If the setting is too high, it may cause speech distortion. If the setting is too low, it is unable to update BF filters so the previous filters will be used for spatial filtering. Please be careful to use this parameter. This parameter must be referred to the actual recording volume of microphones. If the volume is too low and this parameter is set to a large value, the frame will be treated as noise. The value range is [-80, 0], the recommend value is -20, and the step size is 1.

1.2.2. Diagonal loading¶

By adding a diagonal loading to the diagonal elements of the matrix for regularization, it can be ensured that the inverse matrix must exist and hence improve the robustness of Beamforming. Please be careful to use this parameter. If the setting is too high, it will cause Beamforming result not good enough. If the setting is too low, it will cause speech distortion. The value range is [100, 1], the recommend value is 10, and the step size is 1.

1.3. Note¶

1.3.1. Implementation¶

In order to facilitate debugging and confirm the effect of the algorithm, the user application needs to implement replacement algorithm parameter and grab audio data.

1.3.2. Cooperation¶

With the help of Audio Process Chain, Beamforming will have better signal enhancement and interference suppression effect.

1.3.3. Correspondence¶

Different channel numbers will correspond to different reference libraries. The user needs to confirm whether to use the correct number of channels and the corresponding reference library.

2. SPECIFICATION¶

The number of microphones must be at least two or more.
The microphones should be the same type.
The microphones gain should be the same.
For best performance, background environment should be quiet.
If you are using audio files as the sound source , you should make sure that there is no signal clipping in audio files, see Figure 1.

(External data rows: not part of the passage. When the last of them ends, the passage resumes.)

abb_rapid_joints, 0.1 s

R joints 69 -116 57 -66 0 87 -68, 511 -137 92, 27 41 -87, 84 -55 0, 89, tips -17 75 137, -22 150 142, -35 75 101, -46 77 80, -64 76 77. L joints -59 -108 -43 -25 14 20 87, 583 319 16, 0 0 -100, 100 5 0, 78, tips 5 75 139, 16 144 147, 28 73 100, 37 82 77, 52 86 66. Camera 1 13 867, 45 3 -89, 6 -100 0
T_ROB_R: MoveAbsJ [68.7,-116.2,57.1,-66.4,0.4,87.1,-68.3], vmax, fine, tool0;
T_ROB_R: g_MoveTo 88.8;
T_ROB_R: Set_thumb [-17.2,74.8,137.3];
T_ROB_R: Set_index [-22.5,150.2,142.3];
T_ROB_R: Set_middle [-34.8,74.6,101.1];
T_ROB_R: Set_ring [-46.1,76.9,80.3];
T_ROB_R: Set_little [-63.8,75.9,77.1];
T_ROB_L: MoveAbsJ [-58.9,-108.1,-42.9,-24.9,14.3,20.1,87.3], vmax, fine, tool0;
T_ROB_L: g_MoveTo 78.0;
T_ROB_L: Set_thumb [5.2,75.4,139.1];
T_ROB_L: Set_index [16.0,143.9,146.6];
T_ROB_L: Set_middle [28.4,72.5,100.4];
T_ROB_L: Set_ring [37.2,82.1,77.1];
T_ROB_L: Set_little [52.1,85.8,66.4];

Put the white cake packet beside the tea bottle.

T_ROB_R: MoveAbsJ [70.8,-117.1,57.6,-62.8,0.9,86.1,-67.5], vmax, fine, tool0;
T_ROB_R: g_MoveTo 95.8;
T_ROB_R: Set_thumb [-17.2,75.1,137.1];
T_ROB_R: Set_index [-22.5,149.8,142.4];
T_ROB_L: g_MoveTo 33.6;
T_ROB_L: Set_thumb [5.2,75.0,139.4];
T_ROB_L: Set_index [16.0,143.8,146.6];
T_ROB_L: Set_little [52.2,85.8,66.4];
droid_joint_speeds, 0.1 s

Figure 1: Audio example of clipping

3. Coordinate system of Microphone Array¶

3.1. Multichannel Microphone array¶

Compared to the system consisting of a dual microphone array, multichannel microphone array system is capable of reaching better spatial selectivity at a specific angle because it has better bandwidth resolution and more microphone weights could be controlled. We denotes the specific angle (the angle we want to improve) microphone_doa that represents the direction of sound. There are two main types of multichannel array system used in practice, one is the uniform linear array, and the other is uniform circular array.

3.1.1. Uniform Linear Array¶

Uniform linear array is a straight line array that is spaced evenly. Because of its DOA symmetry, we only consider the microphone_doa locates at the upper plane (from -90 degree to 90 degree). Figure 2 illustrates the uniform linear array and its coordinate system. The microphone_doa is defined as the angle between the array center and the x-axis where counterclockwise is positive. We recommend the distance of adjacent microphones should be bigger than 5cm or 6cm.

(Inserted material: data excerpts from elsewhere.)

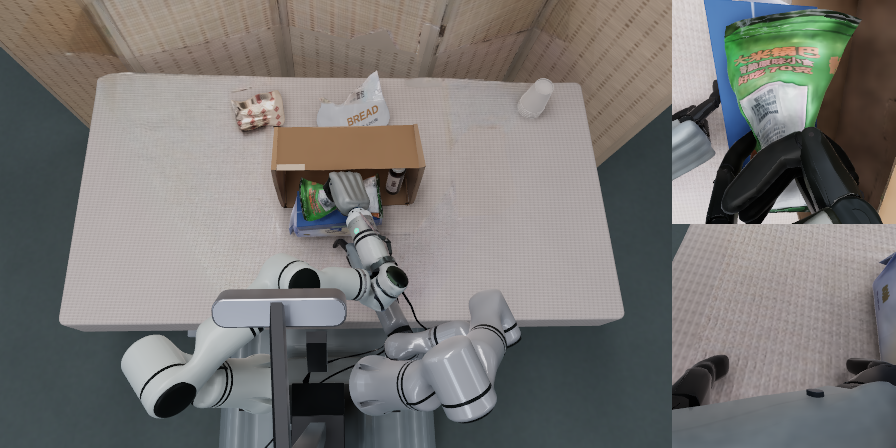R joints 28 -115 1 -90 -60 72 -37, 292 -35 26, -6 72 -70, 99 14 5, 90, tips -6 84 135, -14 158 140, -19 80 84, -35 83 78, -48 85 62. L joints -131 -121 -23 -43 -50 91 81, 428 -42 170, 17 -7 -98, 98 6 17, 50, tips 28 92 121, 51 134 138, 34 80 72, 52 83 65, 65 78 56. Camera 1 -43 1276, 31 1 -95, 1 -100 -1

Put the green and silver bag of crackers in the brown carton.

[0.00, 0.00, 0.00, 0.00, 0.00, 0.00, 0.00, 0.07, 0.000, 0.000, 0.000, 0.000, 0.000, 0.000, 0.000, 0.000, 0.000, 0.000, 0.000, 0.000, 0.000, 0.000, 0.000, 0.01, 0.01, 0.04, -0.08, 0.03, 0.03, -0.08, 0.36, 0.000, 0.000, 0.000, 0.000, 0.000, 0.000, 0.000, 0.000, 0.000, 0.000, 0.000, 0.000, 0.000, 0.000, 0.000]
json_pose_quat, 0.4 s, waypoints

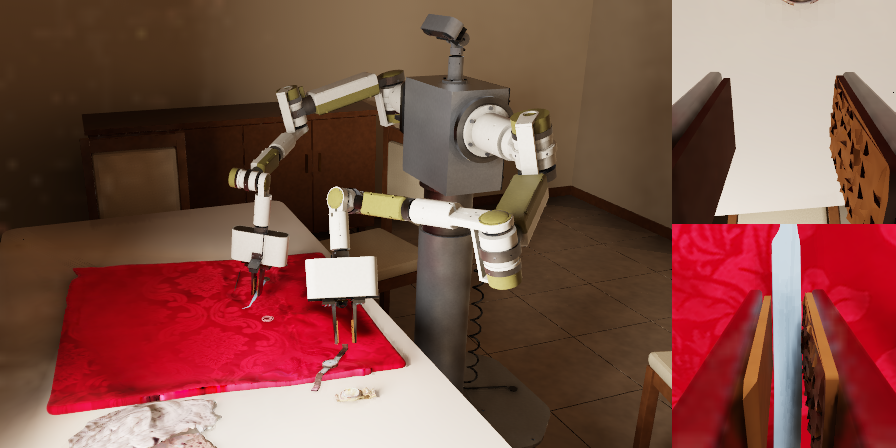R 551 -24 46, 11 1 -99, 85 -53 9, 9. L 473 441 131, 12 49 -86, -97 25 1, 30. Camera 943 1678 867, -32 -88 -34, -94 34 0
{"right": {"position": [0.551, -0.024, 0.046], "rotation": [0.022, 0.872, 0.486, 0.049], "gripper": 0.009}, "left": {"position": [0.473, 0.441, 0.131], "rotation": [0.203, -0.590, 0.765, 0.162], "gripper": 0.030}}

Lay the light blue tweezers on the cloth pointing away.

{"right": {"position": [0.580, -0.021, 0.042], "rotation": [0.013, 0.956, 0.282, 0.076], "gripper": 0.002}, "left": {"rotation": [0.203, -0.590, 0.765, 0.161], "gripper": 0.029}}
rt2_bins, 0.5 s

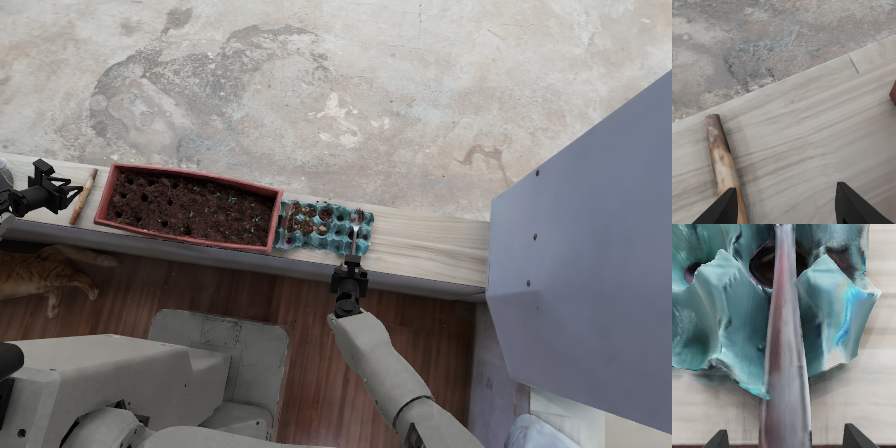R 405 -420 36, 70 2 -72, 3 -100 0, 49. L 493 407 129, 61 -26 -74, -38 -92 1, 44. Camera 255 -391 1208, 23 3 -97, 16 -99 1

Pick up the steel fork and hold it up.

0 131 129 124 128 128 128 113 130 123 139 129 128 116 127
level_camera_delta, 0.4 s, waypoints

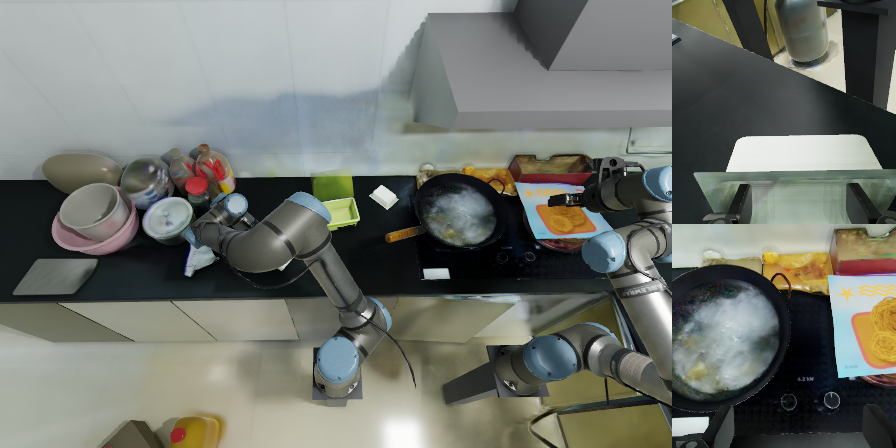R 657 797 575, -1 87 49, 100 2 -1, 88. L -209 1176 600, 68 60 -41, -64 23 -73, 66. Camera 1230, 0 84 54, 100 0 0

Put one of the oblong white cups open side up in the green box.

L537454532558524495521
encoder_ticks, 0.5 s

Figure 2: Uniform linear array and its coordinate system

3.1.2. Uniform Circular Array¶

Uniform circular array is a circular array that the angle between adjacent microphones and array center are the same. Because of its DOA asymmetry, we consider the microphone_doa locates at the whole plane (from -90 degree to 270 degree). Figure 3 illustrates the uniform circular array and its coordinate system. The microphone_doa is defined as the angle between the array center and the x-axis where counterclockwise is positive. The distance is the diameter of the circle. We recommend the distance should be bigger than 6cm.

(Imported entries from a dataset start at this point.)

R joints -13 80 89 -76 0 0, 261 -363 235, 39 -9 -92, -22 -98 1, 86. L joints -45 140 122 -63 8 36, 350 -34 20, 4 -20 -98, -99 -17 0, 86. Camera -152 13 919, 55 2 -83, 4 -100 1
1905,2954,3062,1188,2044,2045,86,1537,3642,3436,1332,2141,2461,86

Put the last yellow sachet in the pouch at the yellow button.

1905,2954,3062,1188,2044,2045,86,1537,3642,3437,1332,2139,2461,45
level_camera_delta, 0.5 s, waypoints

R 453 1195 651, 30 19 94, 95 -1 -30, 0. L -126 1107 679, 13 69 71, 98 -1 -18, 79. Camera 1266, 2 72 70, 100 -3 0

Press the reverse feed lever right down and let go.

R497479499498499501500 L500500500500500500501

Figure 3: Uniform circular array and its coordinate system

4. API Reference¶

4.1. API List¶

API name	Features
IaaBf_GetBufferSize	Get the memory size required for Bf algorithm running
IaaBf_Init	Initialize Bf algorithm
IaaBf_SetConfig	Configure Bf algorithm
IaaBf_GetConfig	Get the current configuration parameter information of the Bf algorithm
IaaBf_SetShape	Assign the array shape of BF.
IaaBf_Run	Bf algorithm processing
IaaBf_Reset	Reinitialize Bf algorithm
IaaBf_Free	Release Bf algorithm resources
IaaBf_SetArbitraryShape	Assign the arbitrary array geometry for BF by user.
IaaBf_GetArrayPosition	Obtain the mic array position from BF.
IaaBf_DynamicLoading	Assign the frequency band and corresponding intensity of diagonal loading.
IaaBf_SetMode	Assign the mode of BF.
IaaBf_SetAdaptiveIntensity	Assign the adaptive intensity for BF mode0, mode 3 or mode4.
IaaBf_SetCallbackFunction	Ikayaki chip authorization and licence checking for BF algorithm
IaaBf_GetAPIVersion	Return current BF API version
IaaBf_SetPfFlow	Assign where to apply the post filter for BF
IaaBf_SetCalibration	Calibrate the volume difference between microphones

4.2. IaaBf_GetBufferSize¶

Features

Get the memory size required for Bf algorithm running.

Syntax

unsigned int IaaBf_GetBufferSize(void);

Return value

Return value is the memory size required for Bf algorithm running.
Dependency
- Header: AudioBfProcess.h
- Library: libBF_2MIC_LINUX.so/ libBF_2MIC_LINUX.a/libBF_4MIC_LINUX.so/libBF_4MIC_LINUX.a
Note

The interface only returns the required memory size, and the application and release of memory need to be processed by the application.
Example

Please refer to IaaBf_Run example.

4.3. IaaBf_Init¶

Features

Initialize the Bf algorithm.

Syntax

BF_HANDLE IaaBf_Init(char* working_buffer,AudioBfInit* bf_init);

Parameters

Parameter Name Description Input/Output

working_buffer Memory address used by Bf algorithm Input

bf_init Bf algorithm initialization structure pointer Input
Return value

Return value Result

Not NULL Successful

NULL Failed
Dependency
- Header: AudioBfProcess.h
- Library: libBF_2MIC_LINUX.so/ libBF_2MIC_LINUX.a/libBF_4MIC_LINUX.so/libBF_4MIC_LINUX.a
Example

Please refer to IaaBf_Run example.

4.4. IaaBf_SetConfig¶

Features

Configure Bf algorithm.

Syntax

ALGO_BF_RET IaaBf_SetConfig(BF_HANDLE handle,AudioBfConfig* bf_config);

Parameters

Parameter Name Description Input/Output

handle Bf algorithm handle Input

bf_config Bf algorithm configuration structure pointer Input
Return value

Return value Result

0 Successful

Non-zero Failed, refer to Error code
Dependency
- Header: AudioBfProcess.h
- Library: libBF_2MIC_LINUX.so/ libBF_2MIC_LINUX.a/libBF_4MIC_LINUX.so/libBF_4MIC_LINUX.a
Example

Please refer to IaaBf_Run example.

4.5. IaaBf_GetConfig¶

Features

Get the current configuration parameter information of the Bf algorithm.

Syntax

ALGO_BF_RET IaaBf_GetConfig(BF_HANDLE handle,AudioBfConfig* bf_config);

Parameters

Parameter Name Description Input/Output

handle Bf algorithm handle Input

bf_config Bf algorithm configuration structure pointer Output
Return value

Return value Result

0 Successful

Non-zero Failed, refer to Error code
Dependency
- Header: AudioBfProcess.h
- Library: libBF_2MIC_LINUX.so/ libBF_2MIC_LINUX.a/libBF_4MIC_LINUX.so/libBF_4MIC_LINUX.a
Example

Please refer to IaaBf_Run example.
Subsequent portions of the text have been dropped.